CUDA error: no kernel image is available for execution on the device

Question

CUDA error: no kernel image is available for execution on the device

Brin333 opened this issue a year ago · comments

Under the 'ToothGroupNetwork-challenge_branch' fold, exec the code:
python inference_final.py --input_path ./tmp --save_path ./results

Error::
Error(s) in loading state_dict for TfCblFirstModule:
While copying the parameter named "first_ins_cent_model.enc1.0.linear.weight", whose dimensions in the model are torch.Size([32, 6]) and whose dimensions in the checkpoint are torch.Size([32, 6]), an exception occurred : ('CUDA error: no kernel image is available for execution on the device',).

Zauraiz Alamgeer · Answer 1 · Wed Aug 30 2023 20:35:37 GMT+0800 (China Standard Time)

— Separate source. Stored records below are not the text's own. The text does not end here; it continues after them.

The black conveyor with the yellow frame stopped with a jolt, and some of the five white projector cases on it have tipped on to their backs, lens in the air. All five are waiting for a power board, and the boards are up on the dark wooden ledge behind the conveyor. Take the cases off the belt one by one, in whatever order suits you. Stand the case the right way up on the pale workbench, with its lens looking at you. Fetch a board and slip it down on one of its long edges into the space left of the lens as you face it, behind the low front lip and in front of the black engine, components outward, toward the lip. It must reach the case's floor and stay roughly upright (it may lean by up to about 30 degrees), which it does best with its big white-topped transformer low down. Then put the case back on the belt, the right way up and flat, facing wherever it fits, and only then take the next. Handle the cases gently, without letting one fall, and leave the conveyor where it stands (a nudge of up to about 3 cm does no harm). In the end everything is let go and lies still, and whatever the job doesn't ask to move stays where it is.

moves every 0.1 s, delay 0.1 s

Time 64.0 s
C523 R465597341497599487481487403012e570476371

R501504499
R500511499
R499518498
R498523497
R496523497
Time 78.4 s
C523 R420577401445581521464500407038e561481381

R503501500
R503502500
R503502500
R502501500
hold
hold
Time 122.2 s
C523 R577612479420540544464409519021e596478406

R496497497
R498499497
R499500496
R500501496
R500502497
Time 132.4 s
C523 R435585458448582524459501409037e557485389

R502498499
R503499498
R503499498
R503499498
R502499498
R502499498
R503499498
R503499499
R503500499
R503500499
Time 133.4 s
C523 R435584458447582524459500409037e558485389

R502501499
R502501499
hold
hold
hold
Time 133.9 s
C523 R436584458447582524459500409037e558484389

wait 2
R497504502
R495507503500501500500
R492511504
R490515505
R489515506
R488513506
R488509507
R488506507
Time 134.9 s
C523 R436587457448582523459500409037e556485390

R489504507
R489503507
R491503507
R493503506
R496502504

Hey I got the same error and here is how I fixed it.
Use Conda environment. Please remove your old environment and create new as follows and you should be good:

Create new environment

Give it a name and please use python3.8 and no later since newer version is not supported by a few dependencies.
$ conda create -n <env_name> python=3.8
$ conda activate <env_name>

Install this specific PyTorch and CUDA toolkit version

$ conda install pytorch==1.7.1 torchvision==0.8.2 torchaudio==0.7.2 cudatoolkit=11.0 -c pytorch

Then Install other Dependencies

$ pip install wandb
$ pip install --ignore-installed PyYAML
$ pip install open3d
$ pip install multimethod
$ pip install termcolor
$ pip install trimesh
$ pip install easydict

To remove the error related to libcublas.

$ conda install -c "nvidia/label/cuda-11.7.0" cuda

Then install pointops

$ cd external_libs/pointops & python setup.py install

Now you are good to. :)

Zauraiz Alamgeer · Answer 2 · Wed Aug 30 2023 21:00:14 GMT+0800 (China Standard Time)

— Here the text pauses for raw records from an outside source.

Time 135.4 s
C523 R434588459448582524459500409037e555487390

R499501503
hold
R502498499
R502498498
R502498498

Right now I am trying to figure out how to visualise and save the predicted results in .obj file. If someone can help that would be great. Really appreciate the great work.

Brin333 · Answer 3 · Thu Aug 31 2023 10:17:23 GMT+0800 (China Standard Time)

@ZauraizAlamgeer thank you very much, i have fixed! really appraciate!

Brin333 · Answer 4 · Mon Nov 27 2023 16:17:50 GMT+0800 (China Standard Time)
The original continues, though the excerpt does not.